Yes. So look, what I indicated in the past is we'll continue to spend on CGM while we continue to see real progress, right, and believe that we have a disruptive product that we can really make a significant contribution to the market. As I said out in my prepared remarks, we're more confident that now than ever, right? And you're absolutely right, Jim. Think in 2025 as we move to pivoted clinical trials, that will increase our expenditure.

Speaker 2

But we'll only do that if we have a very high degree of confidence that the product would perform well in those trials and will support us getting regulatory approval. One of the benefits of doing this within Trinity is we have a large, large degree of experience in taking products through regulatory approval processes, both from the Trinity team that have been here a number of years and also some of the more senior people we brought in over the last couple of years. So I think from our perspective, we wouldn't we would only go into that process, as I said, with a high degree of confidence. And from an investment and return perspective, Jim, that would be a very compelling proposition, I would expect, considering the size of the market and the opportunity we believe we have to disrupt it. Okay.

Speaker 4

All right. And last one for me, interest expense. I know you had the one time adjustment in the quarter this quarter. So going forward though, in the remainder of 2024, with the new debt level and the new interest rate, what should we assume a good number is for interest expense?

Speaker 2

It's about 2.5 a quarter, I suppose, Jim, based upon that debt level, yes.

Speaker 4

Okay. All right. Well, it definitely sounds like you've made a lot of progress on the cost side. So that was good to see. And especially with the increasing revenue from TrendScreen, it should lead to much better operating results.

Speaker 4

So that's very good to see. So I guess we'll just have to stay tuned to see how development goes on the CGM.

Speaker 2

Yes. So thanks, Jim. Look, as I say, we're very happy with the progress we've had. We're very happy with the team that we've built. And actually, to reiterate a point I made in my prepared remarks, what has been really enlightening for us is the rich partner network that's out there in terms of people that have built already components, both from the physical perspective and a digital perspective for this type of industry.

Speaker 2

And I suppose doing this development within an established company like Trinity, where in many cases we have long, long relationships with these customers, means that we're much more credible than a startup in fostering those relationships and getting to a real point of traction with them. And we think that will really reduce down the amount of work and spend we need to incur in order to really move the development project forward. So outside of the work we've done over the last couple of months, reiterating the significant market opportunity and how our differentiated solution can really help capture that, the partner network and our credibility within that has been very, very positive both from a timing perspective and a cost perspective.

Speaker 4

All right.

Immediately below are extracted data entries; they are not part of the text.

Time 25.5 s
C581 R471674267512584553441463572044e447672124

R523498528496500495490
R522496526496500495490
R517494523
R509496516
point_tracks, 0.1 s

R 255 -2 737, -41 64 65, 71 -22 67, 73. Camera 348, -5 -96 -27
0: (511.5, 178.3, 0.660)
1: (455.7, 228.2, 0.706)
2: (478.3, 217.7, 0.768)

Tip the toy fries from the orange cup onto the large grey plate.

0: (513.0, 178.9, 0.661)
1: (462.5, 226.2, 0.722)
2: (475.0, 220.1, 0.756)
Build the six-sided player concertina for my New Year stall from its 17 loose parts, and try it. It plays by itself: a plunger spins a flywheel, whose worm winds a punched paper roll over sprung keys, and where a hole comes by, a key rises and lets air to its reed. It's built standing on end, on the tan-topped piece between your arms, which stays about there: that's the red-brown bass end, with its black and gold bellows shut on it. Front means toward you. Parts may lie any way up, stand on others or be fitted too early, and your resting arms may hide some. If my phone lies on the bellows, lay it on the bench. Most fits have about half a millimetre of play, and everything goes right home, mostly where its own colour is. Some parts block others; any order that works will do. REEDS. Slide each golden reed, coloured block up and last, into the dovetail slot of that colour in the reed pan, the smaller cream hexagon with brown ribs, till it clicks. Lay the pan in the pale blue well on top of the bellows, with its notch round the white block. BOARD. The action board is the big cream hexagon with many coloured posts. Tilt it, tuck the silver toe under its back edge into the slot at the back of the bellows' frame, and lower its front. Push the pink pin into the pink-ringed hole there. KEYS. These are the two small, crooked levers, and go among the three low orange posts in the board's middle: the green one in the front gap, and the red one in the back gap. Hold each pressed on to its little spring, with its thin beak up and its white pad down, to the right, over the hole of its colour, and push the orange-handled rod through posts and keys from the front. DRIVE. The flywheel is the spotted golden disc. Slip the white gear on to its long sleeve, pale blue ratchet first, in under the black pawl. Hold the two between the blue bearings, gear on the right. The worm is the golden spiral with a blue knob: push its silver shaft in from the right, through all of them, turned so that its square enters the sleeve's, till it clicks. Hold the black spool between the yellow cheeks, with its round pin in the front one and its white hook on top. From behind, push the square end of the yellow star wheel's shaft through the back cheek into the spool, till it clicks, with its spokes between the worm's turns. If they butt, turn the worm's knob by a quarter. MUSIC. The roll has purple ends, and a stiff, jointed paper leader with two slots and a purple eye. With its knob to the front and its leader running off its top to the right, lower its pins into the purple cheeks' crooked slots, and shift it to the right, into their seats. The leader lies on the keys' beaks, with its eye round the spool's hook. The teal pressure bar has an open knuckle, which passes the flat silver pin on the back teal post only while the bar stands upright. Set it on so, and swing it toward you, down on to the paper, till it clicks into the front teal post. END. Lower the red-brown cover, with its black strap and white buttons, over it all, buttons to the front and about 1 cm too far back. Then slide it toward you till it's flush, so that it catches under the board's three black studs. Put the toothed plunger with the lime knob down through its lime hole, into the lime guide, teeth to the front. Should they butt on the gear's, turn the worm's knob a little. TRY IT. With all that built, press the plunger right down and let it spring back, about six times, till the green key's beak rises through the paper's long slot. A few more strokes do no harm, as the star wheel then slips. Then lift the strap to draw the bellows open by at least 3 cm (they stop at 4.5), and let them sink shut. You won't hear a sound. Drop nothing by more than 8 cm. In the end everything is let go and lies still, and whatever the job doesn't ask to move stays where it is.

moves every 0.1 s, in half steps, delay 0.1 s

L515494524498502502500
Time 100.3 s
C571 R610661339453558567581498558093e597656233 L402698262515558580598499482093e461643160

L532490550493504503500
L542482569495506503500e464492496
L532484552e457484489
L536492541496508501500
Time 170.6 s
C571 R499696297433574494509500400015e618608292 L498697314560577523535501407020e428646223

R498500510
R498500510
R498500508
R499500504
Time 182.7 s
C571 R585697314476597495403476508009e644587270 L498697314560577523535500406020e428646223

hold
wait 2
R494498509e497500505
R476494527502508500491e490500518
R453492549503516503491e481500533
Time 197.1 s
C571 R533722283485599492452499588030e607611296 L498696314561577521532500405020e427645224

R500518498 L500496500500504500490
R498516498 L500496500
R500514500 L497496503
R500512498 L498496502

Well, thank you.

Speaker 2

Thanks, Jim.

Operator

Thank you. Thank you, ladies and gentlemen. This concludes our question and answer session. I'll turn the floor back to Mr. Gillard for any final comments.

Speaker 2

Thank you, Melissa. And just for me, thank you for everyone for your continued interest in the company and joining today's conference. We continue to be focused on execution on those key priorities that we set out and I look forward to updating you all over the next coming weeks months in terms of our further progress. Thank you so much and have a great day.

Operator

Thank you. This concludes today's conference. You may disconnect your lines at this time. Thank you for your participation.